A bill announced this week by the Florida Senate Commerce and Tourism committee would allow employers to pay tipped workers, waiters and waitresses, a lower minimum wage than what is currently authorized in Florida.
The Orlando Sentinel reported Tuesday that the measure “would slash Florida’s minimum wage for tipped workers — now $4.65 an hour — to the federal tipped minimum of $2.13 for companies that agree to guarantee that with wages and tips their employees will make at least $9.98 an hour.”
The Florida Restaurant and Lodging Association ”supports” the proposal, writing: “This issue is not about minimum wage as we know it. It is about tipped employees, specifically restaurant workers some of which are the second highest paid group in our industry.” The Association adds: “Proposed Committee Bill 7210 allows the employer an option to re-align tipped wages with the federal level, in turn guaranteeing a higher minimum wage.”
According to Noah Warman, an attorney at Sugarman & Susskind who represents labor unions and workers, the bill says, “instead of paying the higher Florida minimum wage for tipped workers ($4.65 an hour),” let restaurants “use the federal rate ($2.13 an hour).”

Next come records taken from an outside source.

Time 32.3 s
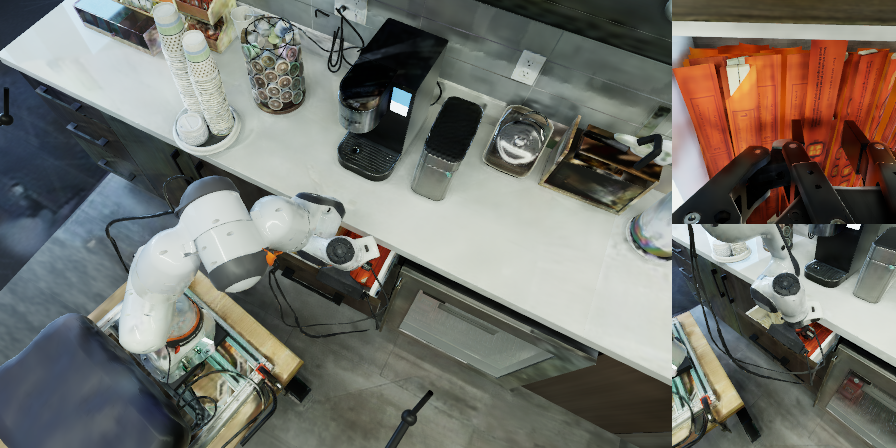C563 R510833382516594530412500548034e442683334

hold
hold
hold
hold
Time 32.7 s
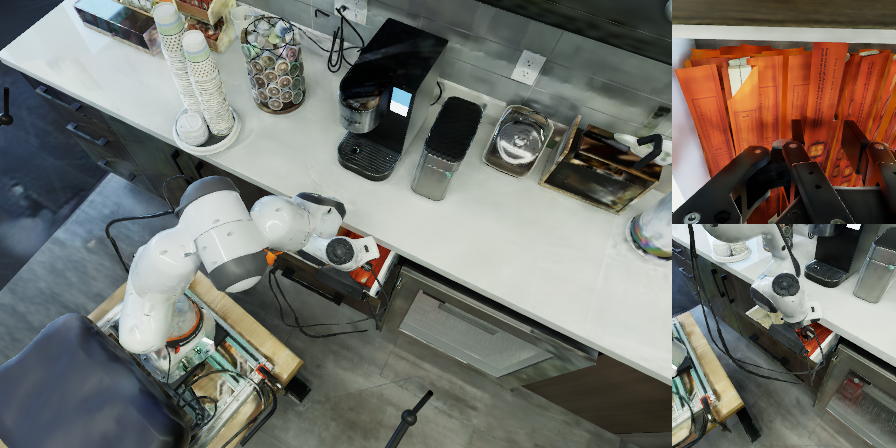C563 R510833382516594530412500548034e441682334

Warman says that if, for example, a restaurant server is earning $6 an hour in tips, the employer could pay him or her $3.98 an hour (below the current $4.65 standard) to reach the $9.98 minimum. According to Warman, if a server is already making $7 or $8 per hour in tips, the proposed Senate bill “will be a wage cut for that worker, because the worker is losing the $2.52 differential that he is always guaranteed under Florida law.”
A South Florida restaurant worker and labor organizer, who has researched restaurant labor conditions in South Florida and asked to remain anonymous because of fear of retaliation, tells the Independent that under current law minimum wage rises with the inflation index ”and last year several organizations had to file a lawsuit [so] the state would increase the minimum wage.”
He works as a server assistant in a fine dining restaurant in Miami, where he makes an above average salary, adding that about half of his coworkers, including waiters, who work full time, have a second job.
On Friday, his restaurant served about 220 people. “All you do is move, you have no time to think, you carry things and at the end, [the servers] earned about $70 in tips,” he says.
“Every two weeks I get my check for hours and every Friday we get the check for tips,” he says. “My last tips check after working three double shifts with one day off was for $380. If I didn’t work double shifts on Thursday, Friday and on Saturday from 4 p.m. through 1 a.m., my tips check would have been about $200.”
He tells the Independent that the tips pool is set up so “servers get 74 percent of tips and server assistants get 24 percent of those tips.”
According to our source, entrées at the restaurant can cost up $50, and one even costs $120. “So I don’t know how much the restaurant is making,” he says, but there are nights when “I make $50.”
The Restaurant and Lodging Association wrote in early January that “Florida businesses can no longer afford to continue to increase the pay of tipped employees who make well over the minimum wage,” saying the organization was “in discussions with Senate and House leadership regarding a possible legislative constitutional amendment that, if passed, would appear on a statewide ballot to change that requirement.”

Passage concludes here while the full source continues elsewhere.